Dockerfile

###############################################################################
# Overview
###############################################################################
# First, we build a fully *static* 'semgrep-core' binary on Alpine. This
# binary does not even depend on Glibc because Alpine uses Musl instead
# which can be statically linked.
#
# Then 'semgrep-core' alone is copied to another Alpine-based container
# which takes care of the 'semgrep-cli' (a.k.a. pysemgrep) Python wrapping.
#
# We use Alpine because it allows to generate small Docker images.
# We use this two-steps process because *building* semgrep-core itself
# requires lots of tools (ocamlc, gcc, make, etc.), with big containers,
# but those tools are not necessary when *running* semgrep.
# This is a standard practice in the Docker world.
# See https://docs.docker.com/build/building/multi-stage/
# We use static linking because we can and removing external library
# dependencies is usually simpler (especially since the docker container
# where we build semgrep-core is not the same container where we use it).
#
# In case of problems, if you need to debug the docker image, run 'docker build .',
# identify the SHA of the build image and run 'docker run -it <sha> /bin/bash'
# to interactively explore the docker image before that failing point.

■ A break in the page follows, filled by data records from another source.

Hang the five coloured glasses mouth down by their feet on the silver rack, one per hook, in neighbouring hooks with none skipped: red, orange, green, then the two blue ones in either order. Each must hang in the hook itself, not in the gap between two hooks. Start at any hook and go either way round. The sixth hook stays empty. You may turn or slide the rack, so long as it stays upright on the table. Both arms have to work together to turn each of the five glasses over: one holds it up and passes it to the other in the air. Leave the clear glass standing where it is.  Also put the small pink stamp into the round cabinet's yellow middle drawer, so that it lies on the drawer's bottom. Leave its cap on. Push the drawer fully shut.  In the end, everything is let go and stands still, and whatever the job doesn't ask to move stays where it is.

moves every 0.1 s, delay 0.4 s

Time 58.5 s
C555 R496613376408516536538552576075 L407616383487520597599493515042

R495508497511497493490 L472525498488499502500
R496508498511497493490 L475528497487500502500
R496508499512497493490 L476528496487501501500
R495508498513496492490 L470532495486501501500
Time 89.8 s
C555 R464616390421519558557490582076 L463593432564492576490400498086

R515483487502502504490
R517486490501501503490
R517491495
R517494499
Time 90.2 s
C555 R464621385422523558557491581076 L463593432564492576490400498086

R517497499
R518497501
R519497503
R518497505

###############################################################################
# Step0: collect files needed to build semgrep-core
###############################################################################

# The semgrep git repository contains the source code to multiple build artifacts
# (semgrep, semgrep-core, semgrep.js, etc...). In order to maximize Docker cache
# hits (and keep the build fast), we only copy over the folders needed to build
# semgrep-core. This is done in a multi-stage build so that the final COPY
# happens in a single layer.

FROM busybox:stable as semgrep-core-files
WORKDIR /src/semgrep

# copy over the entire semgrep repository
COPY . .

# remove files and folders that aren't necessary for the semgrep-core build
# coupling: see the (dirs ...) directive in the toplevel dune file for the list
# of directories containing OCaml code and which should not be added below
# (except js/ which contains OCaml code but is not used to build semgrep-core)
RUN rm -rf cli js .github .circleci Dockerfile

# we *do* need the cli's semgrep_interfaces folder, however
COPY cli/src/semgrep/semgrep_interfaces cli/src/semgrep/semgrep_interfaces

###############################################################################
# Step1: build semgrep-core
###############################################################################

# The Docker image below (after the 'FROM') is prepackaged with 'ocamlc',
# 'opam', and lots of packages that are used by semgrep-core and installed in
# the 'make install-deps' command further below.
# See https://github.com/returntocorp/ocaml-layer/blob/master/configs/alpine.sh
# for this list of packages.
# Thanks to this container, 'make install-deps' finishes very quickly because it's
# mostly a noop. Alternative base container candidates are:
#
#  - 'ocaml/opam:alpine', the official OCaml/opam Docker image,
#    but building our Docker image would take longer because
#    of all the necessary Semgrep dependencies installed in 'make install-deps'.
#
#    We build a new Semgrep Docker image on each pull-request (PR) so we don't
#    want to wait 30min each time just for 'docker build' to finish.
#
#    Note also that ocaml/opam:alpine default user is 'opam', not 'root', which
#    is not without problems when used inside Github actions (GHA) or even inside
#    this Dockerfile.
#
#    update: we recently started to cache the ~/.opam/ directory in CI so
#    in theory we could get rid of ocaml-layer and instead use the official
#    opam docker image combined with this ~/.opam/ caching to speedup things.
#
#  - 'alpine', the official Alpine Docker image, but this would require some
#    extra 'apk' commands to install opam, and extra commands to setup OCaml
#    with this opam from scratch, and more importantly this would take
#    far more time to finish. Moreover, it is not trivial to work from such
#    a base container as 'opam' itself requires lots of extra
#    tools like gcc, make, which are not provided by default on Alpine.
#
# An alternative to ocaml-layer would be to use https://depot.dev/
# update: we actually started to use depot.dev to speedup multi-arch (arm)
# docker image, so maybe we could use it to get rid of ocaml-layer
#
# Note that the Docker base image below currently uses OCaml 4.14.0
# coupling: if you modify the OCaml version there, you probably also need
# to modify:
# - scripts/{osx-setup-for-release,setup-m1-builder}.sh
# - doc/SEMGREP_CORE_CONTRIBUTING.md
# - https://github.com/Homebrew/homebrew-core/blob/master/Formula/semgrep.rb
#
# coupling: if you modify the FROM below, you probably need to modify also
# a few .github/workflows/ files. grep for returntocorp/ocaml there.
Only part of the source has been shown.